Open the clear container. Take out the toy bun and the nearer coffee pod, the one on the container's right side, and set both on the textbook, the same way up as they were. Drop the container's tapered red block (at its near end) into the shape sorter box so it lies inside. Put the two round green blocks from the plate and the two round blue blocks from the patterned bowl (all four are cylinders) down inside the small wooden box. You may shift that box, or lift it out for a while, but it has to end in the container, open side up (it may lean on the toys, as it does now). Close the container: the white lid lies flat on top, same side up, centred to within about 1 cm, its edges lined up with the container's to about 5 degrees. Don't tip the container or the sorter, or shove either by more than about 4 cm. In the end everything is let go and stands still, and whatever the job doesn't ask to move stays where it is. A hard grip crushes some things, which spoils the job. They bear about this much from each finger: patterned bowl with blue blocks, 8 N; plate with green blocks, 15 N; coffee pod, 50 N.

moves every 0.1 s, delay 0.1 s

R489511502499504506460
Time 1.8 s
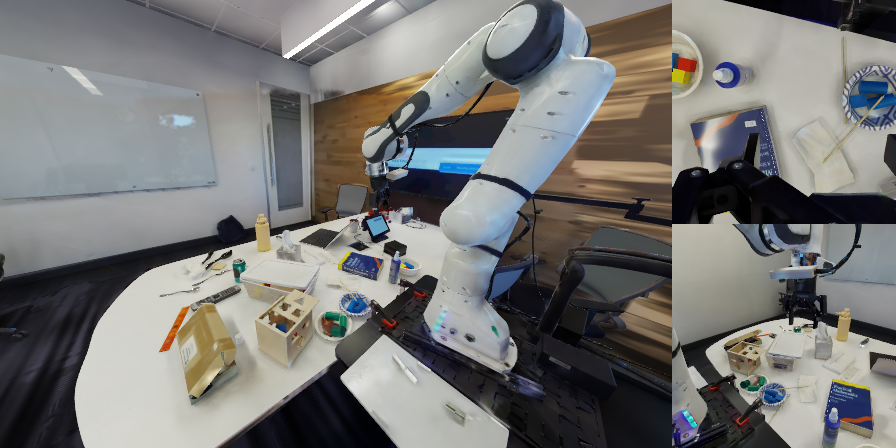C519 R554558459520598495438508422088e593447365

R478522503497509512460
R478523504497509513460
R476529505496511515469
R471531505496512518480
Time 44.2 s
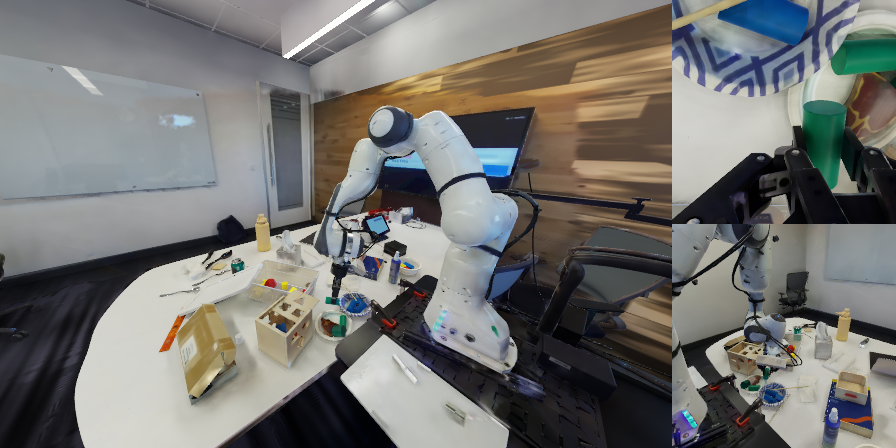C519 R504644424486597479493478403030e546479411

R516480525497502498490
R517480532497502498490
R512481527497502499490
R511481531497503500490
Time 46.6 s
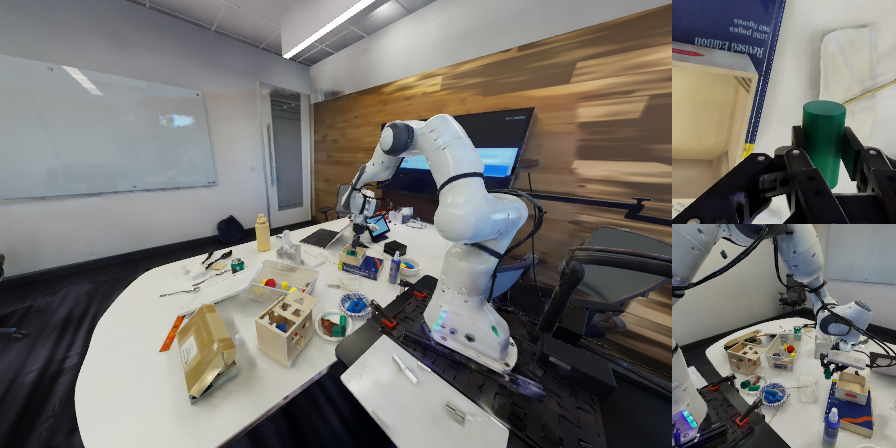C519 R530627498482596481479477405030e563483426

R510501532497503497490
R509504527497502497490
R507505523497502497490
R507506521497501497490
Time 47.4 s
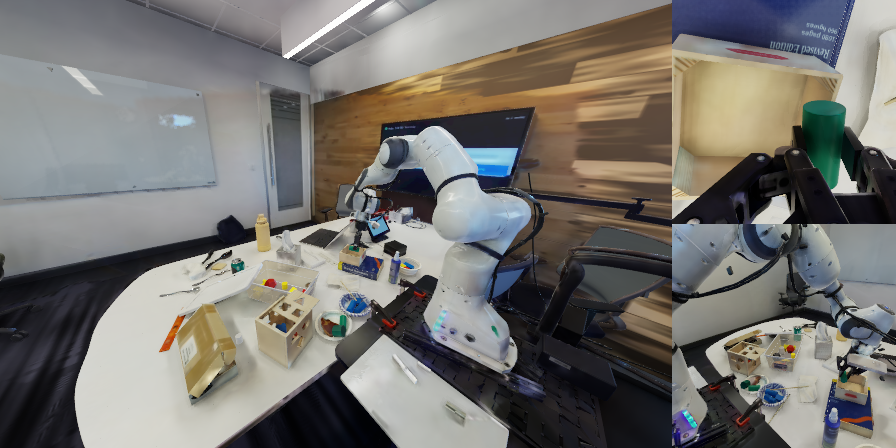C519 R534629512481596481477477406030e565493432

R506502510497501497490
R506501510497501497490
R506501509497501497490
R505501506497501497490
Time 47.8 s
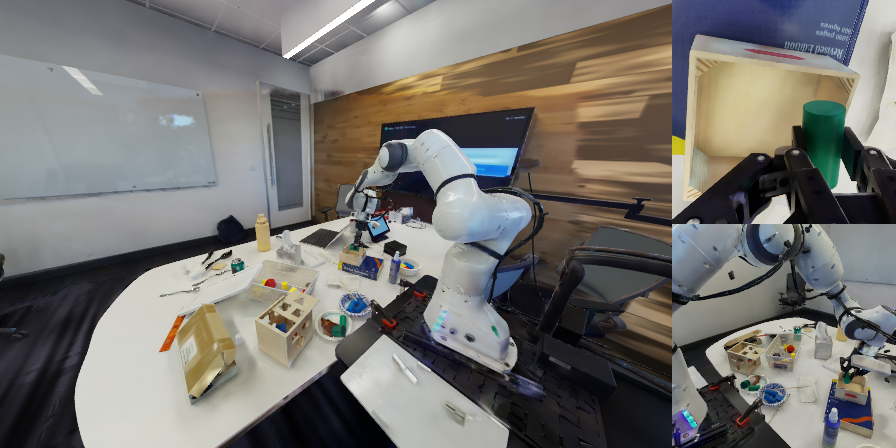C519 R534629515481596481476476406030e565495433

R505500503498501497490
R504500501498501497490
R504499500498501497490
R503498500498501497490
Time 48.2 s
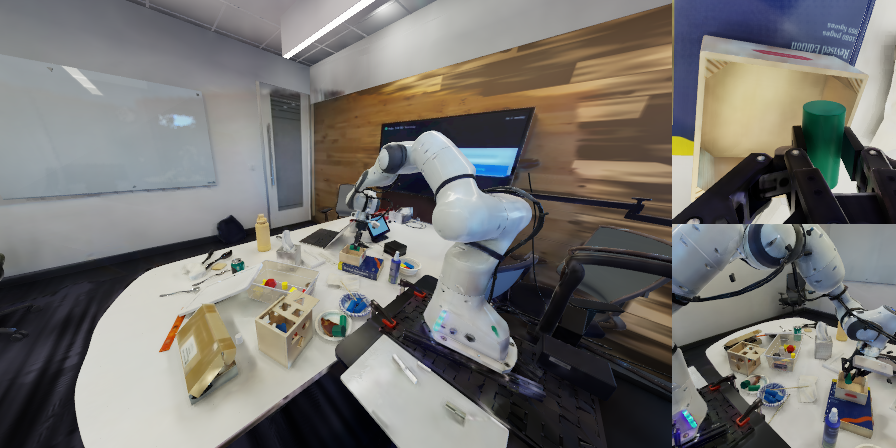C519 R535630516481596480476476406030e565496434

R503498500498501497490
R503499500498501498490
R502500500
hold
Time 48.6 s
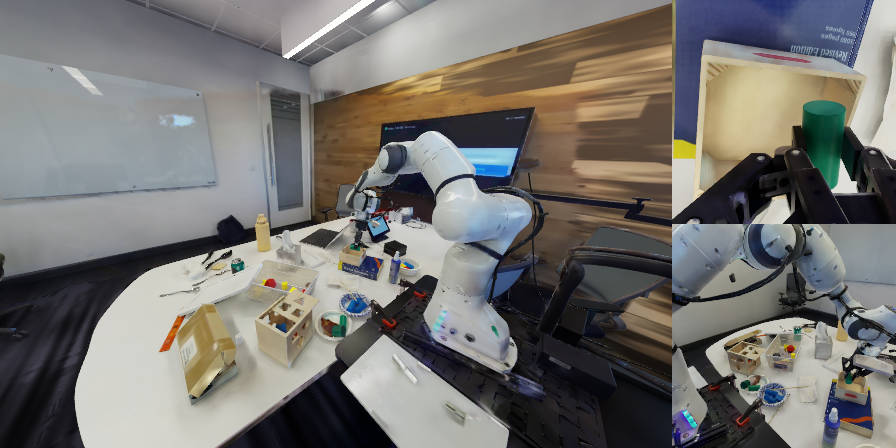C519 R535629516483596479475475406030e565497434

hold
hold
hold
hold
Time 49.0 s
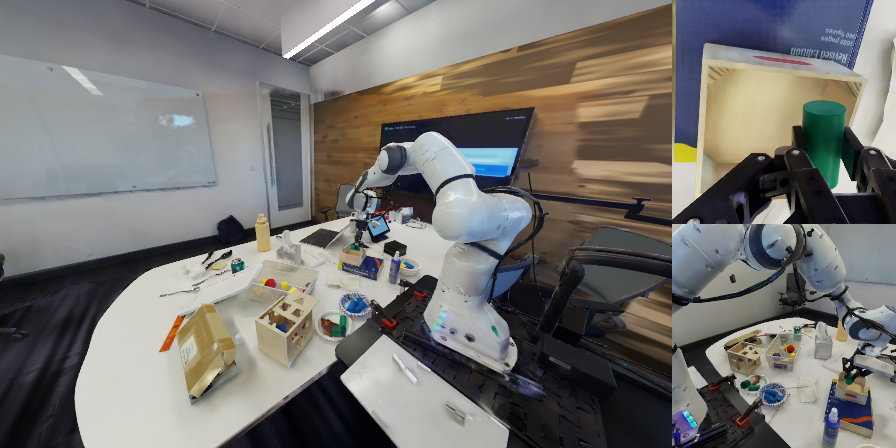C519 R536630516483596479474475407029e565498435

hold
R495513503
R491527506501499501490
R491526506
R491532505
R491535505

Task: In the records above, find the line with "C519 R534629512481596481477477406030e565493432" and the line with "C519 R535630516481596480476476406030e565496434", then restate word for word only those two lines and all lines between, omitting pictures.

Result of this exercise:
C519 R534629512481596481477477406030e565493432

R506502510497501497490
R506501510497501497490
R506501509497501497490
R505501506497501497490
Time 47.8 s
C519 R534629515481596481476476406030e565495433

R505500503498501497490
R504500501498501497490
R504499500498501497490
R503498500498501497490
Time 48.2 s
C519 R535630516481596480476476406030e565496434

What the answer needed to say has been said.